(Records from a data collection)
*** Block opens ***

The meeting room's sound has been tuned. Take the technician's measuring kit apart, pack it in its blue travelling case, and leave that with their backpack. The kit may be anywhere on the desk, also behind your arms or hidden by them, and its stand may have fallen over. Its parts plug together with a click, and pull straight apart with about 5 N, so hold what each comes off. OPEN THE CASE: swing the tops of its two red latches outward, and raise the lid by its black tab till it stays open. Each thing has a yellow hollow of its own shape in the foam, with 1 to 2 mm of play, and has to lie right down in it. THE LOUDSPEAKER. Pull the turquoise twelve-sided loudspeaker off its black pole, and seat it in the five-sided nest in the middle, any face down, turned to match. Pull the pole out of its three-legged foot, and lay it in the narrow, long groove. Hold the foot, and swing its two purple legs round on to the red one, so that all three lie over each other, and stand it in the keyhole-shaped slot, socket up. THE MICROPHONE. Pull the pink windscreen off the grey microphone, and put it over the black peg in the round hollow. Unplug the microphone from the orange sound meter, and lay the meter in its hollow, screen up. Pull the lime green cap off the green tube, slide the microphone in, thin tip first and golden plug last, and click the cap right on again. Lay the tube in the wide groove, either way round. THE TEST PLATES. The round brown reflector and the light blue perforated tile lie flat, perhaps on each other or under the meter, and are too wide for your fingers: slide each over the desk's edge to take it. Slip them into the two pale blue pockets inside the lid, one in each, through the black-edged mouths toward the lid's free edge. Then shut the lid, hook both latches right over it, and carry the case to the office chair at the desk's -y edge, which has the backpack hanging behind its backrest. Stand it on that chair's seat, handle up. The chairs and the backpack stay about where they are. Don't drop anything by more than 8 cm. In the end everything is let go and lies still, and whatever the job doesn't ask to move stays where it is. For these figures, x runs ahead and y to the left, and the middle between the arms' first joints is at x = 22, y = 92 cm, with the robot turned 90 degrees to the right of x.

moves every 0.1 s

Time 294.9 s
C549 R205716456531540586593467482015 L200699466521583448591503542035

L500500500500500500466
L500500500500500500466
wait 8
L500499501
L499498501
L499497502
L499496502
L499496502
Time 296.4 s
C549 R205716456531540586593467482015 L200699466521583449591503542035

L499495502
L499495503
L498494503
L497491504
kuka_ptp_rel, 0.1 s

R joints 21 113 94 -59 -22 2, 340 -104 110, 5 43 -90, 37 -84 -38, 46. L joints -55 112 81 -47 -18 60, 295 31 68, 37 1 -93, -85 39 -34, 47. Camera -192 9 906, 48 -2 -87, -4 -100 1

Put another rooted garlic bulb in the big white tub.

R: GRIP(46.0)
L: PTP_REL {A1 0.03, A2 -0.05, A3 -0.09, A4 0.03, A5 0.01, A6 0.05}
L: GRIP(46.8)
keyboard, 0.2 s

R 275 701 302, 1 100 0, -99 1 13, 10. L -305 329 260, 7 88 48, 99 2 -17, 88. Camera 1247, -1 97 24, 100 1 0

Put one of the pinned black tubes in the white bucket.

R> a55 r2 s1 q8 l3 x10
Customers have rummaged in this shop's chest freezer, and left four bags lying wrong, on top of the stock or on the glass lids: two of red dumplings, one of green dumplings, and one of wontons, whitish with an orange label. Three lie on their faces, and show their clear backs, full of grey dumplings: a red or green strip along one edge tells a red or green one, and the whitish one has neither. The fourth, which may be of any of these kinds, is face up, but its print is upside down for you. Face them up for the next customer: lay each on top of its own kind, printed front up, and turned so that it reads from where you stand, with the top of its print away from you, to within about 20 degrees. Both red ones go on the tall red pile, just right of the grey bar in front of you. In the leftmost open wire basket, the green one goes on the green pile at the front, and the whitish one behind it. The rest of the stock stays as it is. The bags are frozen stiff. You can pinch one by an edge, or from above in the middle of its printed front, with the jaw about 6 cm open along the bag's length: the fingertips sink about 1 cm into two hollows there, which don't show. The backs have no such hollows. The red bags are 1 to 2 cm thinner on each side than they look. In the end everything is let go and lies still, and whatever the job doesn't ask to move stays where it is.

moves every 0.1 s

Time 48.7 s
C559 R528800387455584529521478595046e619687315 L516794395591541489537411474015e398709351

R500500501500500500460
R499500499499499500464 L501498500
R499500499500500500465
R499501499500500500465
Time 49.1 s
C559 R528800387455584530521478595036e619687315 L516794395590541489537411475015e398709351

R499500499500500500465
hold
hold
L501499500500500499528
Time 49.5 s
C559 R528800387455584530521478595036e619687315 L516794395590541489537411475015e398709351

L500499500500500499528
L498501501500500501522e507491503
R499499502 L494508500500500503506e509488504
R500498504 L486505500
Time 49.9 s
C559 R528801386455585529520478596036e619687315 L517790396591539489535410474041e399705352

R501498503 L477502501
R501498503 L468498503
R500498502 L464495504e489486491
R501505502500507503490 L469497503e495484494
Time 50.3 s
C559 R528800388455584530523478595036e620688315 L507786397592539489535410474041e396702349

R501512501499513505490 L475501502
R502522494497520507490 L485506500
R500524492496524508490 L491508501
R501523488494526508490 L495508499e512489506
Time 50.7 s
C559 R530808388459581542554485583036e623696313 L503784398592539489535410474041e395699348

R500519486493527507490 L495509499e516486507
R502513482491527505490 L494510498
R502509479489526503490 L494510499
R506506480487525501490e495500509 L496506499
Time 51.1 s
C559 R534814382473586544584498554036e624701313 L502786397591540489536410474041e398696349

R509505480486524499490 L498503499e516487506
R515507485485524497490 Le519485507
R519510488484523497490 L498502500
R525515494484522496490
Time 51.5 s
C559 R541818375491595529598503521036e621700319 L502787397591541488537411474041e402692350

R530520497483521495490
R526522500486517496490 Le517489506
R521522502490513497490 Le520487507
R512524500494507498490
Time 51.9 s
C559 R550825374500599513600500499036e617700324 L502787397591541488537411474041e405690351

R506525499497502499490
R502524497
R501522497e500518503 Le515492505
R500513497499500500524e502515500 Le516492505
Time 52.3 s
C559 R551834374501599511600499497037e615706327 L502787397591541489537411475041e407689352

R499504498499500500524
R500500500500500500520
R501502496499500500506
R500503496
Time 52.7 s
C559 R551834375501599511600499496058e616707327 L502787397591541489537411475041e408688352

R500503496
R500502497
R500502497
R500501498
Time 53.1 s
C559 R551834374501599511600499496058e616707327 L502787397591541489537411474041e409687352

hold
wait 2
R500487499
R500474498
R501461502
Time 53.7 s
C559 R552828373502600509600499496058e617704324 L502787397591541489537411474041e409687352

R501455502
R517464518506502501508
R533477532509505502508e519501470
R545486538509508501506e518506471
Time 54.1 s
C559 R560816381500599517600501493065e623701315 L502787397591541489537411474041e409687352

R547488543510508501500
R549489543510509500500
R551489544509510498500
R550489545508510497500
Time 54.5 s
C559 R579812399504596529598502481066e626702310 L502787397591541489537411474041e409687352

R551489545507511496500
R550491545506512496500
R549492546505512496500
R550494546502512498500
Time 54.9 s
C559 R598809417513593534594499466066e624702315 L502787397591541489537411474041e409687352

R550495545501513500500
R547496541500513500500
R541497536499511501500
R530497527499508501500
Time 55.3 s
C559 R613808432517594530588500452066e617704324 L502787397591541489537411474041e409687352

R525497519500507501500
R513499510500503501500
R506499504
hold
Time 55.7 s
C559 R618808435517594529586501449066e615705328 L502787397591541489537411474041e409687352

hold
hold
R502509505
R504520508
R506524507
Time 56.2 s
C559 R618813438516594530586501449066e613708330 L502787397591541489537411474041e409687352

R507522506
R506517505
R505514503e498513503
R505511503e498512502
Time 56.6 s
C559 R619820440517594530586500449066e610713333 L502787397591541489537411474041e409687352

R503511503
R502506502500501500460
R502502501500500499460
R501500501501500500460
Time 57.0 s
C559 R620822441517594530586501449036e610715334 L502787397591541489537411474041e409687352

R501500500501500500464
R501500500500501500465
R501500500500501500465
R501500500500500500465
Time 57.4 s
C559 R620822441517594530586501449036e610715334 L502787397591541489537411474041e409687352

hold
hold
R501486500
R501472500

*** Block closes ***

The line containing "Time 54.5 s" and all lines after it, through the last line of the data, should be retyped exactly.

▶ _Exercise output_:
Time 54.5 s
C559 R579812399504596529598502481066e626702310 L502787397591541489537411474041e409687352

R551489545507511496500
R550491545506512496500
R549492546505512496500
R550494546502512498500
Time 54.9 s
C559 R598809417513593534594499466066e624702315 L502787397591541489537411474041e409687352

R550495545501513500500
R547496541500513500500
R541497536499511501500
R530497527499508501500
Time 55.3 s
C559 R613808432517594530588500452066e617704324 L502787397591541489537411474041e409687352

R525497519500507501500
R513499510500503501500
R506499504
hold
Time 55.7 s
C559 R618808435517594529586501449066e615705328 L502787397591541489537411474041e409687352

hold
hold
R502509505
R504520508
R506524507
Time 56.2 s
C559 R618813438516594530586501449066e613708330 L502787397591541489537411474041e409687352

R507522506
R506517505
R505514503e498513503
R505511503e498512502
Time 56.6 s
C559 R619820440517594530586500449066e610713333 L502787397591541489537411474041e409687352

R503511503
R502506502500501500460
R502502501500500499460
R501500501501500500460
Time 57.0 s
C559 R620822441517594530586501449036e610715334 L502787397591541489537411474041e409687352

R501500500501500500464
R501500500500501500465
R501500500500501500465
R501500500500500500465
Time 57.4 s
C559 R620822441517594530586501449036e610715334 L502787397591541489537411474041e409687352

hold
hold
R501486500
R501472500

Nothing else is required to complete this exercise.